Jetzt hat die Technische Universität München (TUM) in Zusammenarbeit mit der ETH Zürich und der University of Oxford festgestellt, dass die tatsächlichen Kosten für Wasserstoffimporte aus Afrika deutlich teurer sein werden, als in der NWS angenommen wurde. Der Studie zufolge gelten nur rund zwei Prozent der etwa 10.000 analysierten Standorte auf dem “Schwarzen Kontintent” als wirtschaftlich und technisch geeignet, um Wasserstoff für den Export nach Europa zu produzieren. Dies zudem nur unter optimalen Bedingungen, die man jedoch kaum erzielen kann.

Ganz abgesehen davon, dass die Produktion von Wasserstoff mit den derzeit vorhandenen technischen Mitteln weitestgehend unrentabel ist, da mehr Energie für die Produktion aufgewendet werden muss, als der Wasserstoff schlussendlich liefert, mangelt es auch an einer passenden Infrastruktur in Deutschland. Herkömmliche Gasspeicher und Gasleitungen eignen sich nicht für das extrem flüchtige und hochentzündliche Gas.

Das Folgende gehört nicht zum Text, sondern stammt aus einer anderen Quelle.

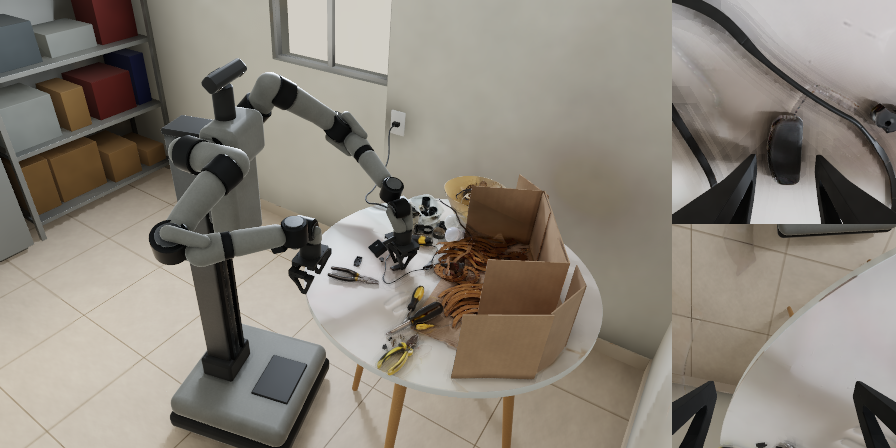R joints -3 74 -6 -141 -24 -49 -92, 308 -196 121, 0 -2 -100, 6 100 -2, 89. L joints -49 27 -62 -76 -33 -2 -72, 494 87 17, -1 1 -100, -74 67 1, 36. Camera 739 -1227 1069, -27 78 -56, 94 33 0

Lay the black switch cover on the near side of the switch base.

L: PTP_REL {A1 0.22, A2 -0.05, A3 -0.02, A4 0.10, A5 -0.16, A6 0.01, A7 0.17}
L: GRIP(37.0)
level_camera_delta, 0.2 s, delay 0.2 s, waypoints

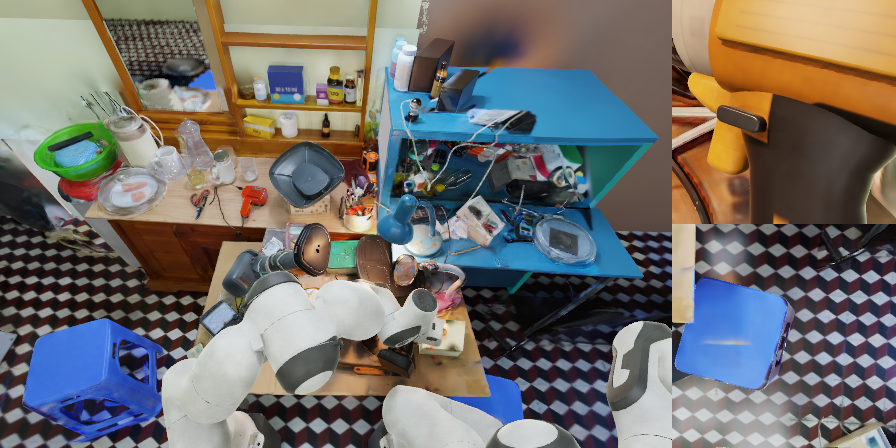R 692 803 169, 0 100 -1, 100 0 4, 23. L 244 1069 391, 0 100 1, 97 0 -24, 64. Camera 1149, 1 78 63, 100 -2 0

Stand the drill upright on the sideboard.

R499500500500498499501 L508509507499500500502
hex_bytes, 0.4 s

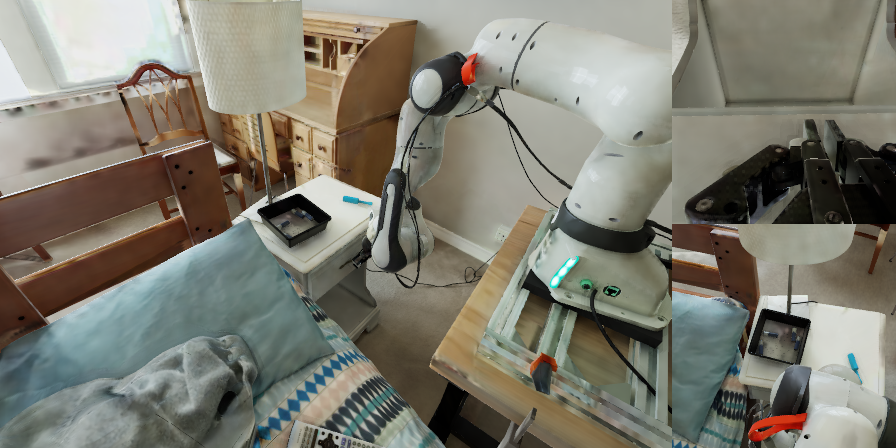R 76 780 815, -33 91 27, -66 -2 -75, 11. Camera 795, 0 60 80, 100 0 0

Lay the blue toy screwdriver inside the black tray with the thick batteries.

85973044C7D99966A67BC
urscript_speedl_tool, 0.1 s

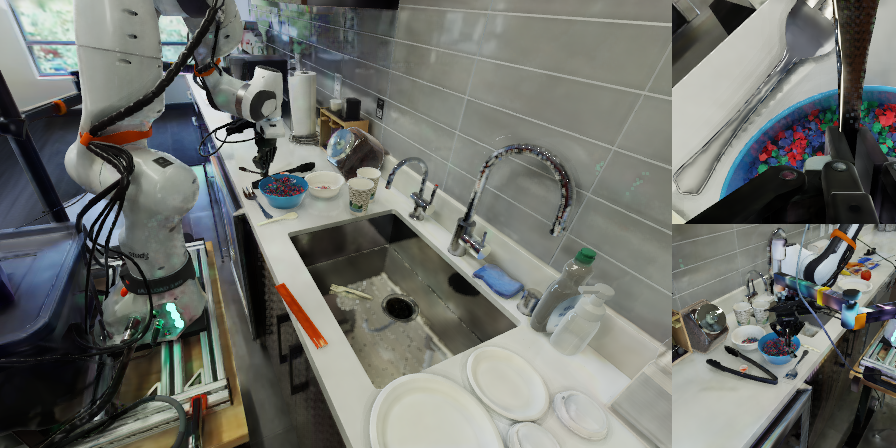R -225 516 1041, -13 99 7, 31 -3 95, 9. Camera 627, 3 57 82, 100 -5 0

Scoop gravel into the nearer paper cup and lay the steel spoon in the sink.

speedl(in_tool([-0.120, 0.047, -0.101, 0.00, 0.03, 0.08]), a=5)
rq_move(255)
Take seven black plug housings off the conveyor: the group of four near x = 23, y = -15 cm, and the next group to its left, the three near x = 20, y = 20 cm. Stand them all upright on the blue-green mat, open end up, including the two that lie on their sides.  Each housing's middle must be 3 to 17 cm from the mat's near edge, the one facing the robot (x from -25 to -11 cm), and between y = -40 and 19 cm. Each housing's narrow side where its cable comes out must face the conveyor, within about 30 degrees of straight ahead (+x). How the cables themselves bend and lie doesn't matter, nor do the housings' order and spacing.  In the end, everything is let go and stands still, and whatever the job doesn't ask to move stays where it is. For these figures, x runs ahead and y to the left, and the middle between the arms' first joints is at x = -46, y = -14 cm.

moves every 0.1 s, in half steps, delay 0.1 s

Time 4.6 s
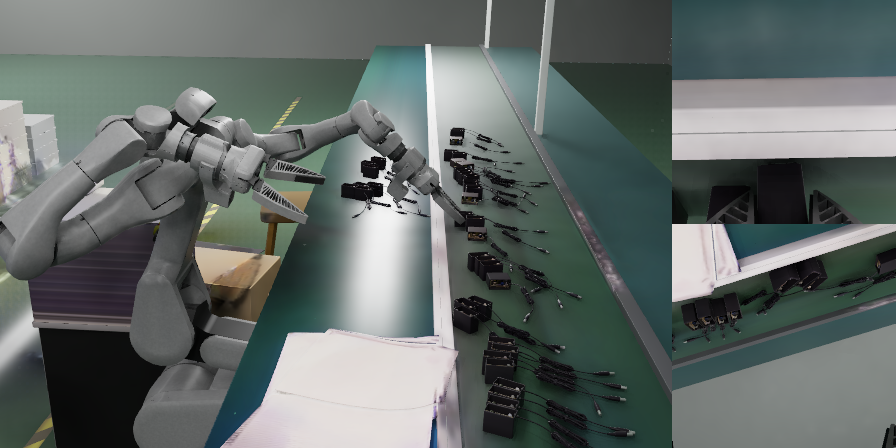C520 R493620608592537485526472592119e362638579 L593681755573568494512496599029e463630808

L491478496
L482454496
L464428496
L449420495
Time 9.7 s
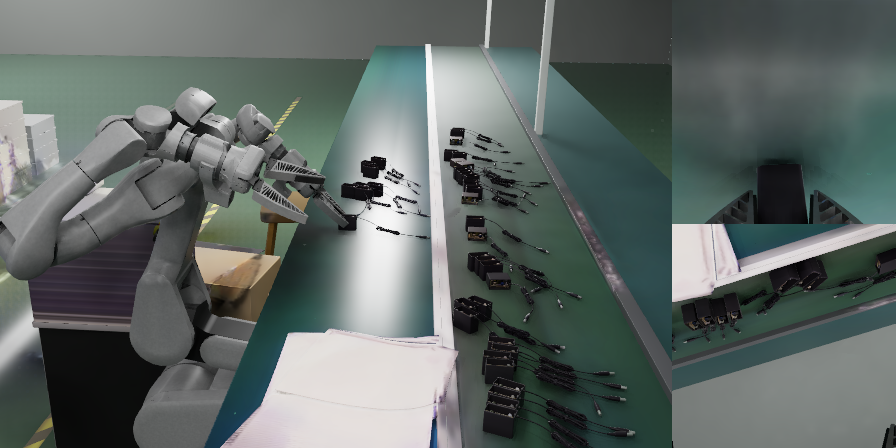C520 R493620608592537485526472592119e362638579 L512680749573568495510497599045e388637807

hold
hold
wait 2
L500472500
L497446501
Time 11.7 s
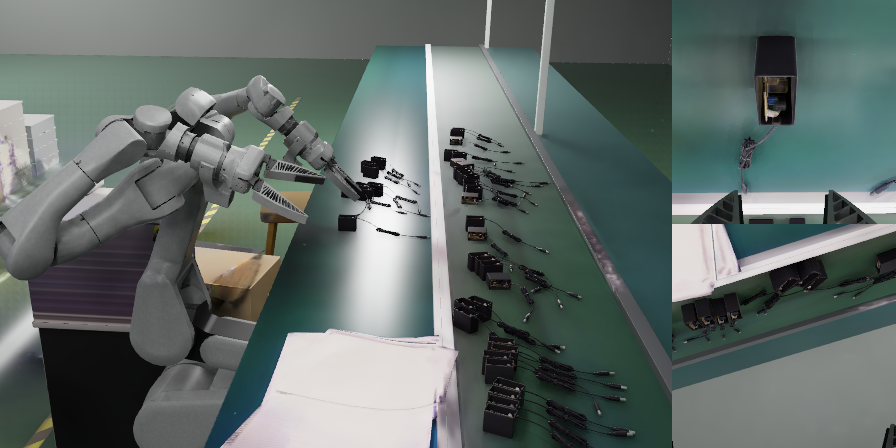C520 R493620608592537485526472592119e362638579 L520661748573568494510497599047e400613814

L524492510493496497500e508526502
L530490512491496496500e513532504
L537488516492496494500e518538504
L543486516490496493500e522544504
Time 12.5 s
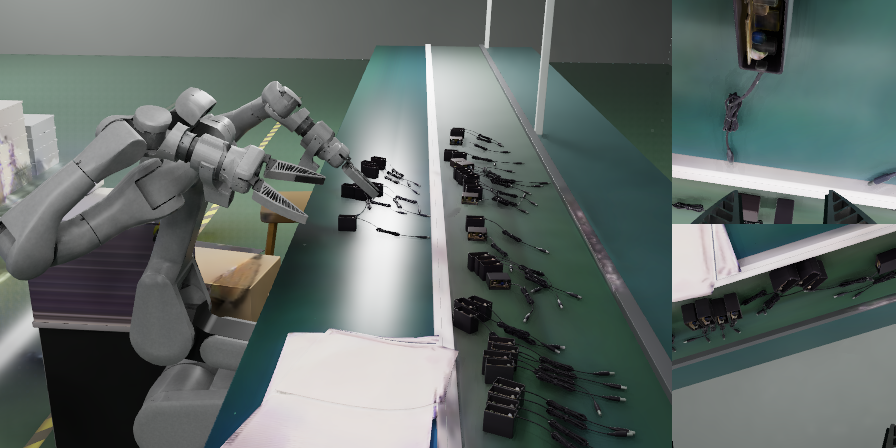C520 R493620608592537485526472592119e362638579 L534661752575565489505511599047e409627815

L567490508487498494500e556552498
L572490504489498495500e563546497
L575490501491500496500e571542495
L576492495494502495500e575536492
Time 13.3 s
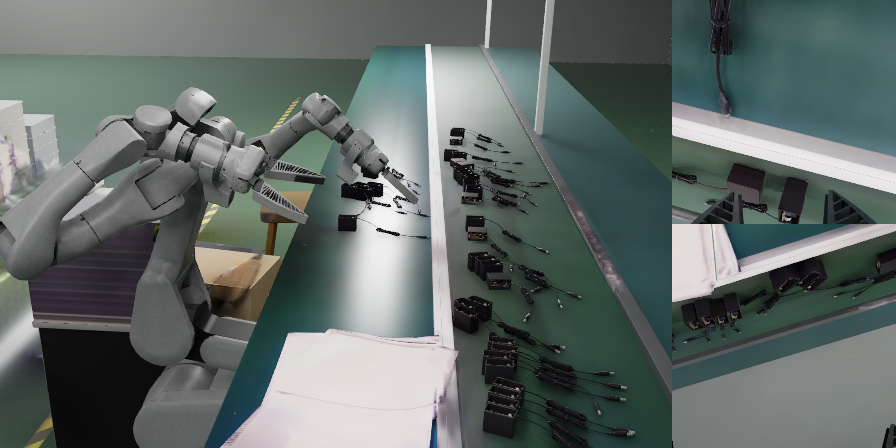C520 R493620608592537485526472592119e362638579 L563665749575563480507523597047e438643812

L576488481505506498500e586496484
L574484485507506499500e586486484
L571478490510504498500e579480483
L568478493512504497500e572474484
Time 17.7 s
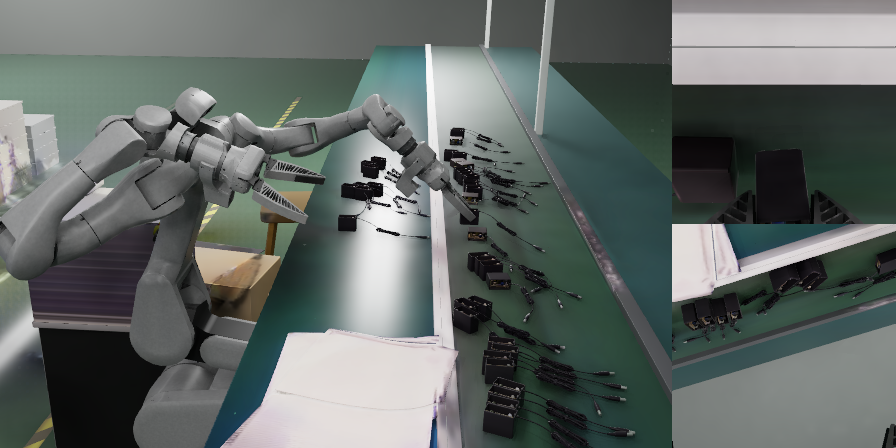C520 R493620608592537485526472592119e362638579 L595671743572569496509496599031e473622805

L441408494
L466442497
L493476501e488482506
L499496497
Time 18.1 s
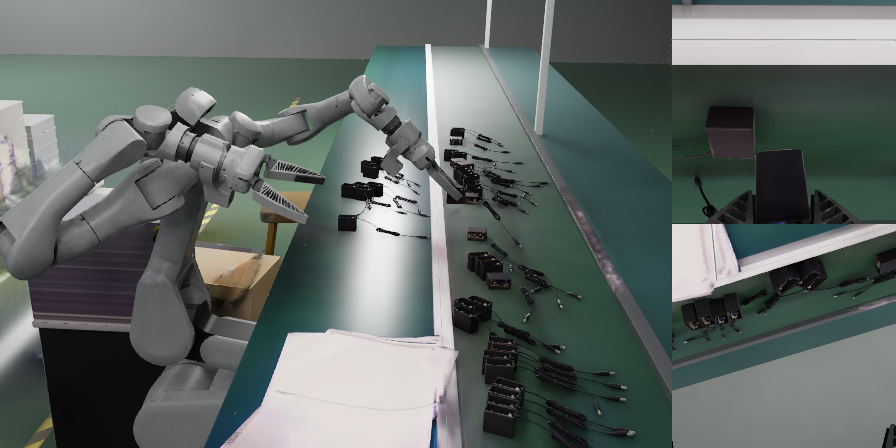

Das beste Kostenszenario – mit Standort in Mauretanien – liegt demnach bei 3,2 Euro pro Kilogramm. Andere potenzielle Standorte kommen auf Preise von bis zu 5 Euro. Dies wäre zwar immer noch billiger als die 8 bis 10 Euro pro Kilogramm bei einer Produktion in Deutschland. Ein Kilogramm Wasserstoff bringt in etwa so viel Energie wie drei Kubikmeter Erdgas. Um mit dem herkömmlichen Erdgas (Mischwert europäischer Marktpreise) preislich mithalten zu können, dürfte der Wasserstoff jedoch nicht mehr als 1,50 Euro kosten.

Was wir hier sehen ist eine totale Luftnummer, die aus grün-ideologischen Gründen gestartet wurde und bereits Unsummen an Steuergeldern verbrannt hat. Mit der neuen Studie wird auch klar, dass sich daran so schnell nichts ändern dürfte. Denn selbst die günstigste Option ist immer noch doppelt so teuer wie das (durch CO2-Abgaben ohnehin schon künstlich verteuerte) ganz normale Erdgas, welches seit vielen Jahrzehnten ein zuverlässiger und preiswerter Energierohstoff ist.

Je länger die schwarz-rote Koalition noch an dieser von völlig utopischen Annahmen geleitete NWS festhält, desto teurer kommt dies auch den Steuerzahlern. Denn diese müssen für die energiepolitischen Abenteuer der Bundesregierung schlussendlich geradestehen. Wie viel Geld soll noch mit solchen teuren Klimawahn-Projekten verschwendet werden?